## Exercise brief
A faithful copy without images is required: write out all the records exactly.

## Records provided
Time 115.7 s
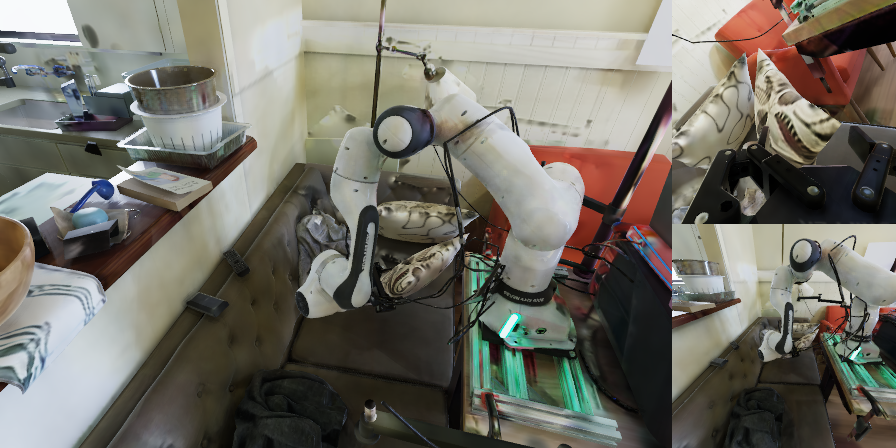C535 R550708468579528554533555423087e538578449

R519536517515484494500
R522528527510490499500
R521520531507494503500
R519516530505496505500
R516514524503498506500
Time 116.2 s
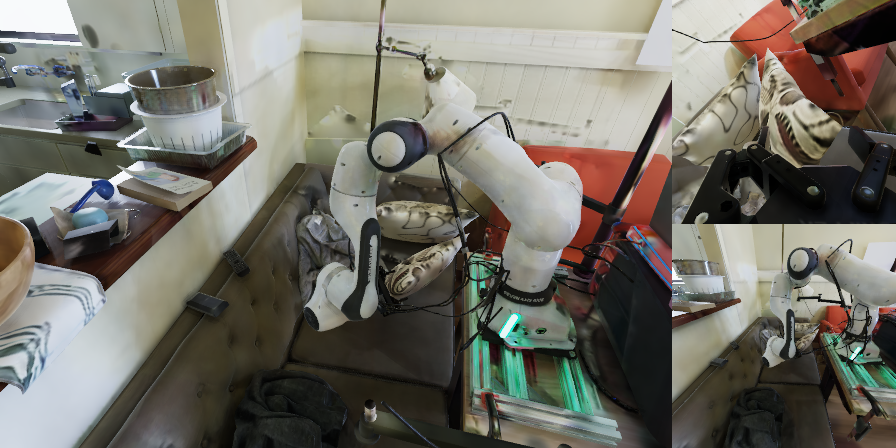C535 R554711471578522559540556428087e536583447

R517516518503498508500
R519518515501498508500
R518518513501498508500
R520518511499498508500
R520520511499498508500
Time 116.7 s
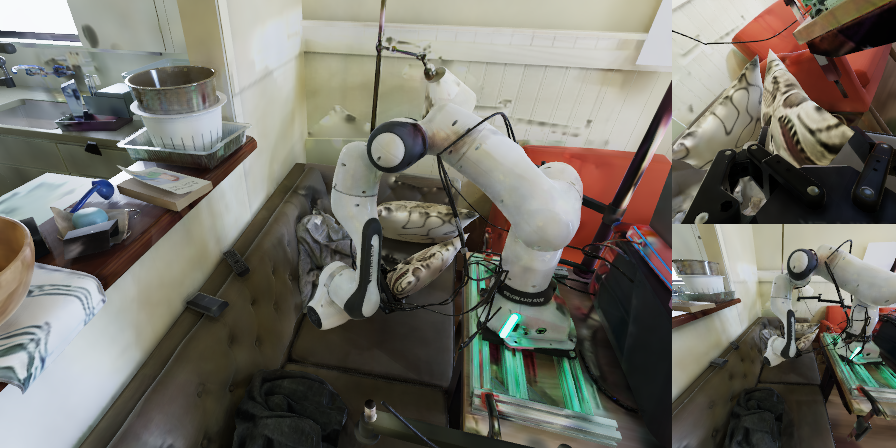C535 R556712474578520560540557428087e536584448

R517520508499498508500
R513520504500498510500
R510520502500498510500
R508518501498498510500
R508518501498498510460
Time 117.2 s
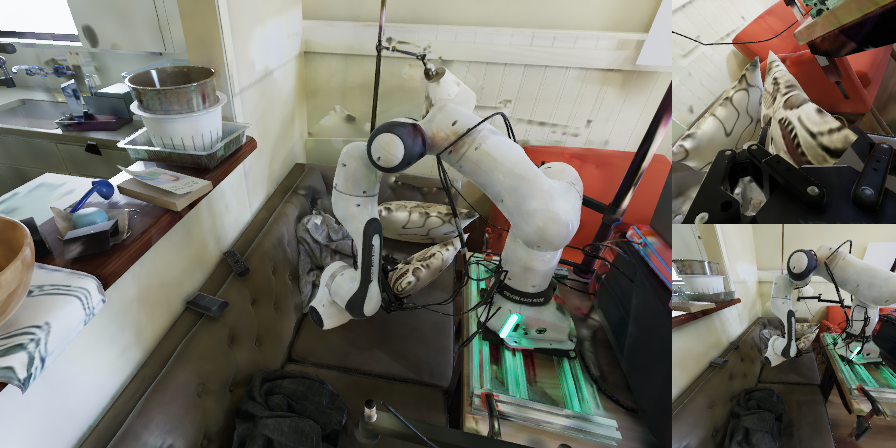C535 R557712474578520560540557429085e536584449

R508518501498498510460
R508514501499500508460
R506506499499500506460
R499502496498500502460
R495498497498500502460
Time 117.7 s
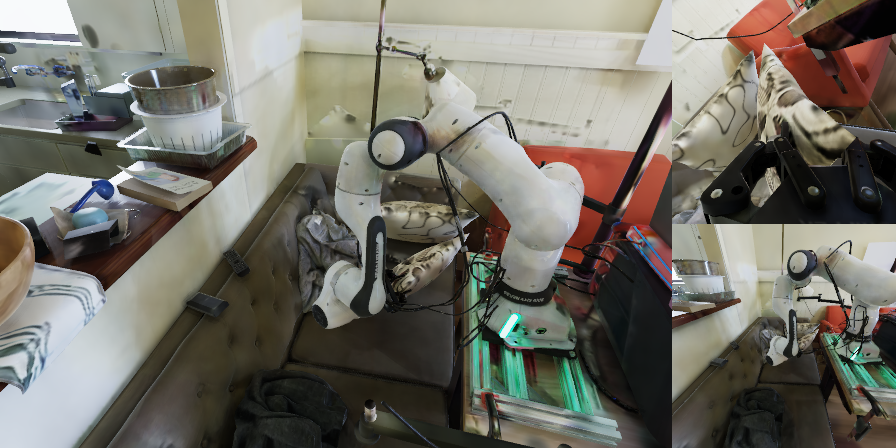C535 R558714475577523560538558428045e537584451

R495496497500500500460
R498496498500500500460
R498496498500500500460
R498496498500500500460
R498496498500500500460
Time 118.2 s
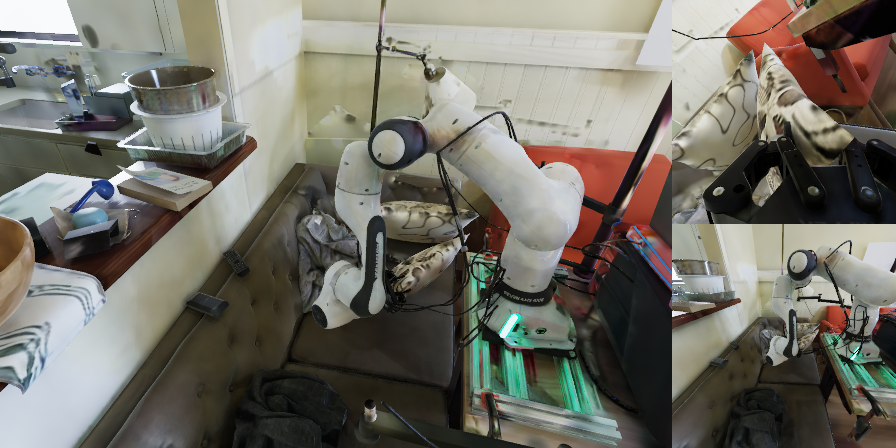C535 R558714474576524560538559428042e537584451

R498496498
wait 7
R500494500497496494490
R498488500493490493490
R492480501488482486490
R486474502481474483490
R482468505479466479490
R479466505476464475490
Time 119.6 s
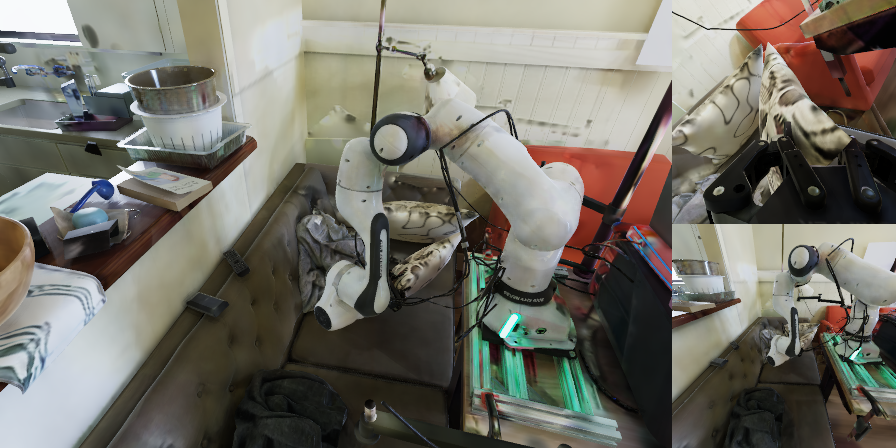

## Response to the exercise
Time 115.7 s
C535 R550708468579528554533555423087e538578449

R519536517515484494500
R522528527510490499500
R521520531507494503500
R519516530505496505500
R516514524503498506500
Time 116.2 s
C535 R554711471578522559540556428087e536583447

R517516518503498508500
R519518515501498508500
R518518513501498508500
R520518511499498508500
R520520511499498508500
Time 116.7 s
C535 R556712474578520560540557428087e536584448

R517520508499498508500
R513520504500498510500
R510520502500498510500
R508518501498498510500
R508518501498498510460
Time 117.2 s
C535 R557712474578520560540557429085e536584449

R508518501498498510460
R508514501499500508460
R506506499499500506460
R499502496498500502460
R495498497498500502460
Time 117.7 s
C535 R558714475577523560538558428045e537584451

R495496497500500500460
R498496498500500500460
R498496498500500500460
R498496498500500500460
R498496498500500500460
Time 118.2 s
C535 R558714474576524560538559428042e537584451

R498496498
wait 7
R500494500497496494490
R498488500493490493490
R492480501488482486490
R486474502481474483490
R482468505479466479490
R479466505476464475490
Time 119.6 s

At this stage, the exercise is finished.